Legendary investor Warren Buffett has a lot to teach people. Not only is that because of his successful stock investing history. It is also because he is very open. For example, instead of just talking about his successes, he is willing to dissect his failures in public. He quite frequently talks about his biggest mistakes.
What may be surprising is that those mistakes are things he didn’t do. Buffett has made what he calls “mistakes of commission”, such as investing in Tesco even as warning signs emerged of an accounting problem (since resolved). But he reckons his biggest errors have been “errors of omission”. In other words, he erred by missing out on investments he had the knowledge to make comfortably – but didn’t.
As Buffett said at the 2001 shareholders’ meeting of his company, Berkshire Hathaway, “The mistakes that have been most extreme in Berkshire’s history are mistakes of omission. They don’t show up in our figures. They show up in opportunity costs”.
Buffett repeats his mistakes
Having recognised that two decades ago, has Buffett stopped making mistakes of omission?
The answer is clear looking at how long Buffett took to buy Apple, now Berkshire’s biggest shareholding. He didn’t start buying the stock until 2016. Even in 2012, for example, he told an interviewer, “I’ve never bought Apple: I wish I had”. Buffett’s investment in Apple has reaped tens of billions of dollars in reward – but if he had invested earlier he would have done even better.
What distinguishes Buffett’s thinking here from that of a pub bore saying he ought to have invested in Apple or Amazon when it was a small company is that Buffett isn’t simply lamenting great investments he didn’t make. He is too smart for that. Instead, he is specifically focussed on good investments he failed to make when he already had enough knowledge about a company’s prospects to do so.
As a private investor, what can I learn from Buffett’s thinking on these mistakes of omission?
Applying Warren Buffett thinking to my portfolio
One thing I’ve learnt from Warren Buffett’s thinking is trying to spot when I am onto a good thing. For example, I held back on investing in S4 Capital when I already had sufficient confidence that the company’s business model was attractive. So when I did buy shares the price had risen a lot.
But having procrastinated, once I did decide to move on S4, I soon topped up my investment, rather than just investing a little and lamenting further missed opportunity as the share price grew. S4 has risks – for example, its heavy tech exposure could mean revenues and profits fall if there is a tech pullback.
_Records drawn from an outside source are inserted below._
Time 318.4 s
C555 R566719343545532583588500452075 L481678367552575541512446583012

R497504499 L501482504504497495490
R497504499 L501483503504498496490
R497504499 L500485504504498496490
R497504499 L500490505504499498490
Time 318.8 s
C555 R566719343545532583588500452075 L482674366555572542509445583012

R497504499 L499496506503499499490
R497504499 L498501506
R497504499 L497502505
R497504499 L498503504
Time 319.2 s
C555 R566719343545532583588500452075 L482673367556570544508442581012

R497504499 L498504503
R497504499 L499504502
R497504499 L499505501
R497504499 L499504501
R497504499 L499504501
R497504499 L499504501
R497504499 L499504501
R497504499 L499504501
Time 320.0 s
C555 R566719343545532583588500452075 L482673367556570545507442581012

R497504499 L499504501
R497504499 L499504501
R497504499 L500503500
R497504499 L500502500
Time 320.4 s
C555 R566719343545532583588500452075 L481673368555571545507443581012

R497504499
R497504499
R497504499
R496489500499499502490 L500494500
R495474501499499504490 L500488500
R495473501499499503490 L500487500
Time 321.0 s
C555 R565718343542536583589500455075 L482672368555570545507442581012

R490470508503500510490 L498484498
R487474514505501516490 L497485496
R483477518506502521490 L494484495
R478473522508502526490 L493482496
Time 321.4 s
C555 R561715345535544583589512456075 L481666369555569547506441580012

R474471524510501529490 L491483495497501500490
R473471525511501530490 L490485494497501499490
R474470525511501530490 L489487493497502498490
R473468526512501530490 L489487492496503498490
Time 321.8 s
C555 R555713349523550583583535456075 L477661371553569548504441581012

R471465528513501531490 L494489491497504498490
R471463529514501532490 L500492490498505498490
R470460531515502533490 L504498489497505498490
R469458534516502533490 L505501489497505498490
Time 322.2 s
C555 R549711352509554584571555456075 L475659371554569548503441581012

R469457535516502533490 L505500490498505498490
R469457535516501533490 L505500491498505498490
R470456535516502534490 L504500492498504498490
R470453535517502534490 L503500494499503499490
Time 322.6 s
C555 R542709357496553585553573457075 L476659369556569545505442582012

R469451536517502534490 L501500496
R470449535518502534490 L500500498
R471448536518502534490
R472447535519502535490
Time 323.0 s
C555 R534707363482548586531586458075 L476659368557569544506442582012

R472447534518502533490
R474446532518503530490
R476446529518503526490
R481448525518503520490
But once I had the confidence to invest in it, I didn’t just dip my toe in the water and then wish later I had invested more.
How can I spot such mistakes of omission as they occur, with an eye to avoiding them? I think this can be achieved by regularly reviewing my portfolio and my watchlist of shares. In doing this, I ask myself the simple question, “Am I missing out on a great opportunity here by not taking action right now?”